In Mr Livermore’s case, there is a curious tension between, on the one hand, the Commission’s conclusion that it could not find the player to bear “no fault or negligence” on account of the strict definition of that concept in the regulations and yet, on the other hand, its conclusion that it could disapply the minimum penalty applicable to cases of “no significant fault or negligence” which is also provided for in mandatory language in the regulations.   It would arguably have been more consistent with the Commission’s actual assessment of the facts to have done a certain amount of violence to the text of the “no fault” definition than the “no significant fault” penalty, given the Commission’s conclusion at paragraph 33 that Mr Livermore was “not negligent or at fault in any real sense”. Yet “no fault or negligence” is a jurisdiction which is simply inapplicable in factual circumstances where a Player understood or ought reasonably to have understood that he or she was taking a prohibited substance. The Commission’s decision to rest its decision on the disapplication of the mandatory minimum penalty under “no significant fault” rests on the fact that such disapplication on grounds of proportionality has precedent in the Puerta line of authorities whilst an expanded reading of the definition of “no fault” would break new ground.

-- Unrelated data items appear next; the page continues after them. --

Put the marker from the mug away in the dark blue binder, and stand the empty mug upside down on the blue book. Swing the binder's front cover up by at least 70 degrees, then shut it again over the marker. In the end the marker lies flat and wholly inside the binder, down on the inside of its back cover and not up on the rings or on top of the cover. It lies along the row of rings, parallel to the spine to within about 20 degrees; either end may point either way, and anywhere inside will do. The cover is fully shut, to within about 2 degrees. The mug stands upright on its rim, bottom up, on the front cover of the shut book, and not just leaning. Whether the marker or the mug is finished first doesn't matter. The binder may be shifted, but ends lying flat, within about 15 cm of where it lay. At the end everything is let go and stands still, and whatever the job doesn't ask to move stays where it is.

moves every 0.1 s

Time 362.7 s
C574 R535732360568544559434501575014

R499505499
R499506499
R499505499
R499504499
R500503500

The decision of the Commission is important for its engagement with the proportionality principle, given that Panels generally reject such arguments out of hand on the basis that the WADA Code already sufficiently reflects a proportionate system.

 

Proportionality and redaction for confidentiality

If the present case is one of the exceptional cases in which proportionality arguments have been successfully deployed to lead to a sanction less than the minimum penalty provided for by the WADA Code, was the Panel’s assessment that the facts justified such an exceptional departure well-founded?

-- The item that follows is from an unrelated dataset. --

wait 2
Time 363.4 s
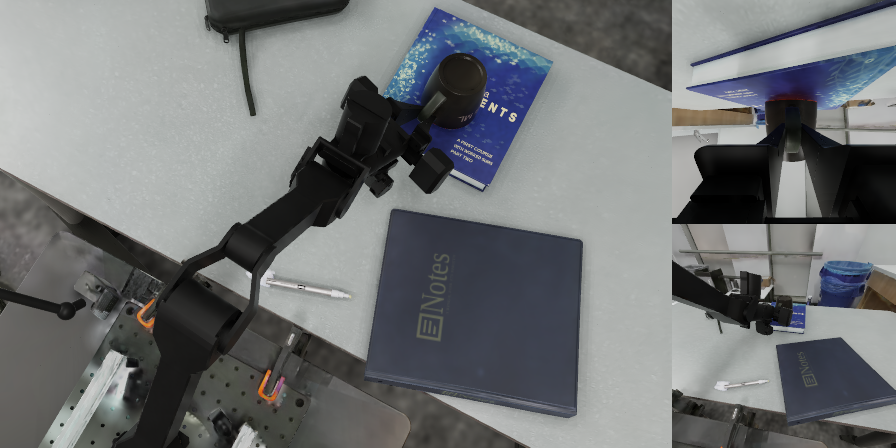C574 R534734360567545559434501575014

The simple answer is that it is difficult to tell, as the most of the factual matters relevant to such a fact-sensitive judgment have been redacted. Whilst the fact of the death of the Player’s son is apparent from the decision, that tragic event is not in itself the explanation for the sanction, which hinges on the effect of the tragedy on Mr Livermore. There are other cases in which terrible tragedies have not operated to mean that an athlete receives no sanction, for example in Armstrong v World Curling Federation (CAS 2012/A/2756), CAS determined that the appropriate penalty for an athlete who had accidentally taken a prohibited substance without any intent to enhance his sporting performance in circumstances where the athlete’s wife had recently died and he was in a state of emotional stress meant that the proportionate sanction was one of 6 months’ suspension.

It is apparent from the Commission’s decision that it concluded that the death of his son had a more serious effect on Mr Livermore’s mental health and, in the opinion of a consultant psychiatrist, that his decision-making ability was significantly impaired at the point in time (nearly a year after his son’s death) when he took cocaine.

For most of the rest of the relevant facts, we are left guessing. What appears to have been critical to the outcome is the Commission’s finding on expert medical evidence that Mr Livermore’s cognitive functions and judgment were severely impaired. In the interests of open justice that poses a dilemma. On the one hand, the approach protects the player’s privacy, and potentially protects him from further harm. On the other hand, it fails to explain and guide future cases as to the basis for important parts of the Commission’s decision, for example, what specific features make this case “unique”.

Jake Livermore was represented by Nick De Marco of Blackstone Chambers (instructed by Mills & Reece and the Professional Footballers’ Association) in the proceedings.